While there are certainly social realist moments here, then, Audiard’s social realist tableaux are always devolving into something more dreamlike, usually accompanied by Nicolas Jaar’s haunting electronic score. Time and again, it feels as if we are sliding towards the hallucinatory fringe of the film – or as if the film is unfolding at its own hallucinatory fringes – as Dheepan continually tries and fails to erect some kind of reality principle that will form a decisive break between Sri Lanka and outer Paris. While that’s clear in the continual movement towards lurid genre cinema, it’s also expressed in a series of incomplete and inchoate flashbacks to Sri Lanka itself, although even the term “flashbacks” seems pitifully inadequate to what is going on here. Although these sequences are nominally about Dheepan “recalling” key Sri Lankan moments – especially an extended encounter with an elephant – they seem more about disrupting the editing syntax of the film to produce strange spaces between fades, pans and cuts in which nothing is fully effected but nothing is left behind either.
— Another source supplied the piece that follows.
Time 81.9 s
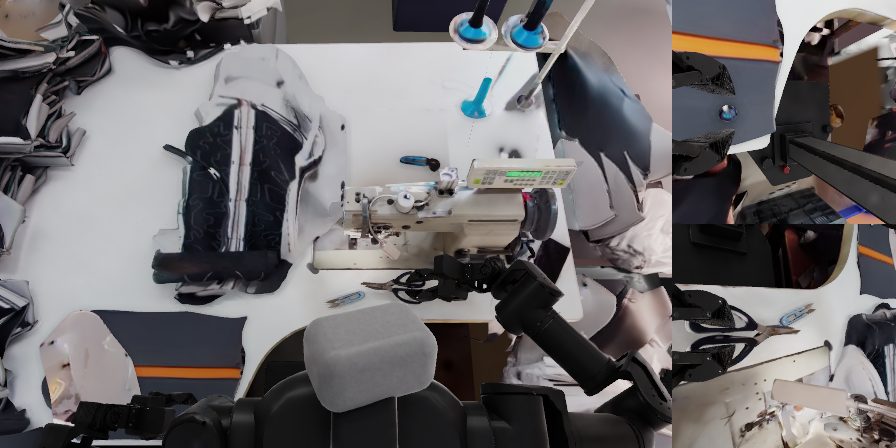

As a result, Dheepan never feels settled, but instead exudes a processual flux that prevents the Tamil family ever fully inhabiting any single space, producing a pervasive dissonance, a sense of perpetual departure without arrival, that also removes any sense that coming to France involves seeking a better life; instead, Dheepan and his “family” are simply escaping somewhere worse. It’s not hard to see, then, why the film was a controversial choice for the Palme d’Or, as this lack of a discrete “adjustment period” subsumes Dheepan, Kalini and Illayaal’s experiences into a wider migrant flux and affective exchange between France and the third world that ruptures precisely the position of auteurist commentary – and especially auteurist commentary on the third world – on which Cannes prides itself. In the end, the message of Dheepan is that it is impossible for anyone to really “arrive” in France anymore, while the only section resembling anything like classical social realism – the final sequence – is presented as a consoling but untenable fantasy. And it’s that final collapse of social realism and fantasy that makes this feel a bit like a critique of Cannes as a whole too, rendering it one of the most interesting – problematic – choices for the Palme d’Or in recent years.